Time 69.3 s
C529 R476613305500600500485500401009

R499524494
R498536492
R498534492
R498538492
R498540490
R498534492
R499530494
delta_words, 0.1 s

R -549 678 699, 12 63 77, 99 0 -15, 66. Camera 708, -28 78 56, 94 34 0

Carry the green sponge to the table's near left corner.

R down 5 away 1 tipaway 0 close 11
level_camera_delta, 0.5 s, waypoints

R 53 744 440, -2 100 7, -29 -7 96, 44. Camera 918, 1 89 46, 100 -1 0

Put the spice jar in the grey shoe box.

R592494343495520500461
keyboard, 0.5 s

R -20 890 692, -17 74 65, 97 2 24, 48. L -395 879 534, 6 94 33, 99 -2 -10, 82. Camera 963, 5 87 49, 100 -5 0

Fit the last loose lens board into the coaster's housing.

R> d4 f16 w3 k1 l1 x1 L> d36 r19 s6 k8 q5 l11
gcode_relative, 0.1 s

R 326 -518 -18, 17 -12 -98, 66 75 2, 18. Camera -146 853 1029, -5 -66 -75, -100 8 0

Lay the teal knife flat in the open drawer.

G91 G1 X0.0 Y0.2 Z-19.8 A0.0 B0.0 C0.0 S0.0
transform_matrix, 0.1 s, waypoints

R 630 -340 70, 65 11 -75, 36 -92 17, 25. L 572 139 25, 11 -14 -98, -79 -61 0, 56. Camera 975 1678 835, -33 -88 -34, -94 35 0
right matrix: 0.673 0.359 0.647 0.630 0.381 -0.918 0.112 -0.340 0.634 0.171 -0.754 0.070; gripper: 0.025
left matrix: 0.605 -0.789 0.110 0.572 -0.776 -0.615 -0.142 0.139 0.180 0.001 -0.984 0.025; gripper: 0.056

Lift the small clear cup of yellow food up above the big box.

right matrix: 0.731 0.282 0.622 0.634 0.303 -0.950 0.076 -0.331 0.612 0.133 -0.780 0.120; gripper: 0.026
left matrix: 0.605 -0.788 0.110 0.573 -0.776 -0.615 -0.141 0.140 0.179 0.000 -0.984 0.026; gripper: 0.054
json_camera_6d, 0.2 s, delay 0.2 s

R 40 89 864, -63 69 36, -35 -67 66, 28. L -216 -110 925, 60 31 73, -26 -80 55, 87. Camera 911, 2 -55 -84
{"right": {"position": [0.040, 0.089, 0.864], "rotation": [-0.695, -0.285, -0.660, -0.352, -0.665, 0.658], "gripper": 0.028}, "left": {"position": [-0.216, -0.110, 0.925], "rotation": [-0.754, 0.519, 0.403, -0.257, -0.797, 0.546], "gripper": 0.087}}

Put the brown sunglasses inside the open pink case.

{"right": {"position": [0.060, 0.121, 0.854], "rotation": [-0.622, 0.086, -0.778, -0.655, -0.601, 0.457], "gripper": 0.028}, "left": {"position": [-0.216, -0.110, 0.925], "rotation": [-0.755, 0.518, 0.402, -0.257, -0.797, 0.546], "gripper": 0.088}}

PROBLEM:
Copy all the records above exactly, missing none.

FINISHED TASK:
Time 69.3 s
C529 R476613305500600500485500401009

R499524494
R498536492
R498534492
R498538492
R498540490
R498534492
R499530494
delta_words, 0.1 s

R -549 678 699, 12 63 77, 99 0 -15, 66. Camera 708, -28 78 56, 94 34 0

Carry the green sponge to the table's near left corner.

R down 5 away 1 tipaway 0 close 11
level_camera_delta, 0.5 s, waypoints

R 53 744 440, -2 100 7, -29 -7 96, 44. Camera 918, 1 89 46, 100 -1 0

Put the spice jar in the grey shoe box.

R592494343495520500461
keyboard, 0.5 s

R -20 890 692, -17 74 65, 97 2 24, 48. L -395 879 534, 6 94 33, 99 -2 -10, 82. Camera 963, 5 87 49, 100 -5 0

Fit the last loose lens board into the coaster's housing.

R> d4 f16 w3 k1 l1 x1 L> d36 r19 s6 k8 q5 l11
gcode_relative, 0.1 s

R 326 -518 -18, 17 -12 -98, 66 75 2, 18. Camera -146 853 1029, -5 -66 -75, -100 8 0

Lay the teal knife flat in the open drawer.

G91 G1 X0.0 Y0.2 Z-19.8 A0.0 B0.0 C0.0 S0.0
transform_matrix, 0.1 s, waypoints

R 630 -340 70, 65 11 -75, 36 -92 17, 25. L 572 139 25, 11 -14 -98, -79 -61 0, 56. Camera 975 1678 835, -33 -88 -34, -94 35 0
right matrix: 0.673 0.359 0.647 0.630 0.381 -0.918 0.112 -0.340 0.634 0.171 -0.754 0.070; gripper: 0.025
left matrix: 0.605 -0.789 0.110 0.572 -0.776 -0.615 -0.142 0.139 0.180 0.001 -0.984 0.025; gripper: 0.056

Lift the small clear cup of yellow food up above the big box.

right matrix: 0.731 0.282 0.622 0.634 0.303 -0.950 0.076 -0.331 0.612 0.133 -0.780 0.120; gripper: 0.026
left matrix: 0.605 -0.788 0.110 0.573 -0.776 -0.615 -0.141 0.140 0.179 0.000 -0.984 0.026; gripper: 0.054
json_camera_6d, 0.2 s, delay 0.2 s

R 40 89 864, -63 69 36, -35 -67 66, 28. L -216 -110 925, 60 31 73, -26 -80 55, 87. Camera 911, 2 -55 -84
{"right": {"position": [0.040, 0.089, 0.864], "rotation": [-0.695, -0.285, -0.660, -0.352, -0.665, 0.658], "gripper": 0.028}, "left": {"position": [-0.216, -0.110, 0.925], "rotation": [-0.754, 0.519, 0.403, -0.257, -0.797, 0.546], "gripper": 0.087}}

Put the brown sunglasses inside the open pink case.

{"right": {"position": [0.060, 0.121, 0.854], "rotation": [-0.622, 0.086, -0.778, -0.655, -0.601, 0.457], "gripper": 0.028}, "left": {"position": [-0.216, -0.110, 0.925], "rotation": [-0.755, 0.518, 0.402, -0.257, -0.797, 0.546], "gripper": 0.088}}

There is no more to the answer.